Explosion in Beirut Seen from Space

On 4 August 2020, there was a huge explosion in the port of Beirut. The scale of the accident was so large that the damage could be seen from the satellite orbit around Earth. The European Sentinel satellites, operating under the Copernicus programme, took pictures illustrating the enormity of the damage.

Just after the explosion in the port warehouse, pictures began to circulate showing the moment of the explosion. The scale of damage in zone 0 was so big that it could even be seen from several hundred kilometres above sea level, for example on images taken by the European Sentinel-2 satellite. Such images are valuable for support rescue teams, who need very accurate and reliable information about the site.

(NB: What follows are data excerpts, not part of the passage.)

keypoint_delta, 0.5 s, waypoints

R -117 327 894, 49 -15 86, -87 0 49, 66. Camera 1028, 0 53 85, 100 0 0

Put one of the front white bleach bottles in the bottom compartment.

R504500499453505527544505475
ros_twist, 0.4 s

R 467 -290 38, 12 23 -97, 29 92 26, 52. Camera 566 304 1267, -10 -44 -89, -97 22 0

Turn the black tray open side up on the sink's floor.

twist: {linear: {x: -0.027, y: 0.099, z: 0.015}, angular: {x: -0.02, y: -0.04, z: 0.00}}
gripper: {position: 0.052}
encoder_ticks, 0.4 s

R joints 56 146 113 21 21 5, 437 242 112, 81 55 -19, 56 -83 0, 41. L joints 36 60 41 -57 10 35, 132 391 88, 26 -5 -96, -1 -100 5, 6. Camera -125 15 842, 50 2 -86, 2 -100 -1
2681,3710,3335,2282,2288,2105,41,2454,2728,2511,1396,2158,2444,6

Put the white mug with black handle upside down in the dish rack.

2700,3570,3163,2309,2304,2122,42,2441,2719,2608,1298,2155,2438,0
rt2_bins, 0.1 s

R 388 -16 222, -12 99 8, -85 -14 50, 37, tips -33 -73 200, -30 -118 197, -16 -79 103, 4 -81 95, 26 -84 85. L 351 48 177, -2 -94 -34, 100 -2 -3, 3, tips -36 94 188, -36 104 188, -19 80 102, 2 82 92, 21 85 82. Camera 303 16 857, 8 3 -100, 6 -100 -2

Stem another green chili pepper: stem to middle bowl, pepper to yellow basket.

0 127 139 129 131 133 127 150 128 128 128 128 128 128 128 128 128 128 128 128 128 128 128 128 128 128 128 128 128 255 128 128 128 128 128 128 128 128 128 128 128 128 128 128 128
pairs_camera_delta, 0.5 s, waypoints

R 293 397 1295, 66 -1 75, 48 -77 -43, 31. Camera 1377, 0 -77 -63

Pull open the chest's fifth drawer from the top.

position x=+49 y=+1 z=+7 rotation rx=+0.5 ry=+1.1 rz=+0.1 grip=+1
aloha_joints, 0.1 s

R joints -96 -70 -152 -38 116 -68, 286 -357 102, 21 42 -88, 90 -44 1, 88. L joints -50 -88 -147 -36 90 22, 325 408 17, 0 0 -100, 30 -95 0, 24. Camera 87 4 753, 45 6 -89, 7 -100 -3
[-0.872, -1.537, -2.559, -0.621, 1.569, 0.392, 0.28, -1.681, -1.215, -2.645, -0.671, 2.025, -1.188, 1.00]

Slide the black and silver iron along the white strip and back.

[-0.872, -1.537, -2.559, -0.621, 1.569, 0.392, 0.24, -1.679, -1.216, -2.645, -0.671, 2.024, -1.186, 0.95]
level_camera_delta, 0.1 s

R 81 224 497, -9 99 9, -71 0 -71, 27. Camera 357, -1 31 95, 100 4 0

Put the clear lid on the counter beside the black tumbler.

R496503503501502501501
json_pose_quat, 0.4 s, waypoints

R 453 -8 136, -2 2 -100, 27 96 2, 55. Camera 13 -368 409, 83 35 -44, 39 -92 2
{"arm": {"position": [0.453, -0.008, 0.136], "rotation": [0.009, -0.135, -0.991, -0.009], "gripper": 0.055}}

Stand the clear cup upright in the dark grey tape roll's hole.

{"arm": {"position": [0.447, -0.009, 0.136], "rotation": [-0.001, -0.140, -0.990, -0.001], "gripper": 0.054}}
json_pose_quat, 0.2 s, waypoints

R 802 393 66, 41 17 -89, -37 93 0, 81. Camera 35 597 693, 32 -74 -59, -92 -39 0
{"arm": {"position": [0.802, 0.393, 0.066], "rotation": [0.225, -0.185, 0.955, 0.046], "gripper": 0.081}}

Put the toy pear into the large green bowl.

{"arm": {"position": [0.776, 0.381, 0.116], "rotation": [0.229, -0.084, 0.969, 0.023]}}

Not only the rescuers, but also the local authorities need data to determine which parts of the city are still safe for residents and which must definitely be closed. A lot of this information is provided by satellite imagery, which not only shows the size of the tragedy, but also provides specific data on the damage, such as possible changes in the coastline or landslides that could threaten the health and property of residents.

 

The Effects of the Explosion on Sentinel-2 Images

The satellite images before and after the explosion do not just show the scale of the infrastructural damage. Sylwia Nasiłowska, project manager at CloudFerro, which is the operator of the CREODIAS platform that provides easy access to satellite data and its processing within the Copernicus programme, explains: "By comparing images taken before and after the explosion, we can analyse the situation on site. In the first step, we compared two photos taken by the Sentinel-2 satellite. The first one is from 24 July, 11 days before the explosion. There are images available from 3 August and 29 July, but there is a slight cloudiness on them, which makes them unreliable for a comparative analysis. The next photo was taken four days after the accident, on 8 August. The combination of both images allows us to assess not just the extent of the damage: using false colour images, we can observe the presence of green plants that survived the explosion, marked in pink. This allows us to estimate the maximum scale of the explosion impact."

 

Pink is the New Green

Thanks to the Sentinel-2 false colour products available on the CREODIAS platform, it is possible to easily and quickly identify anything that has green leaves in normal light. Precise information can therefore be obtained about the flora. This is useful when analysing urban areas, especially in dry climates where there is little vegetation and the flora is a matter of particular care. The false colour products show pink shades of lawns, bushes, hedges and trees.

"Similar changes can also be observed with the Normalized Difference Vegetation Index (NDVI). This index allows us to estimate the development and condition of vegetation", says the expert from CloudFerro. "The values above 0.4, marked in the photo with a medium and dark green colour, illustrate the elements of living green. In the post-explosion situation, we see changes in the vegetation, caused by the large damage. More precise analyses show that the area affected by the explosion was even larger and that the effect was strongest in the area where the vegetation damage was the greatest."

Detailed Terrain Mapping 

The false colour and NDVI images correlate with each other when it comes to evaluating the condition of the vegetation. They allow the estimation of the amount and condition of the vegetation. The assessment of the explosion range using satellite products such as false colour and NDVI is an indirect method of damage assessment. Of course, more information is provided by VHR (very high resolution, up to 0.5 metres) photos, which allow the precise mapping of the Earth's surface.

These photos come from CREODIAS.eu – an open platform built by CloudFerro that provides cloud computing services and is the operator of this platform. CREODIAS is one of five European DIAS (Data and Information Access Services), operating under the European Earth Observation Copernicus programme. The platform enables the search, generation, analysis and processing of data from European satellites. These include real colour images (true colour) and use a range of indicators to assess the situation with regard to greenery, humidity or atmospheric composition. The CREODIAS platform also offers VHR images in the commercial model, allowing very detailed terrain mapping.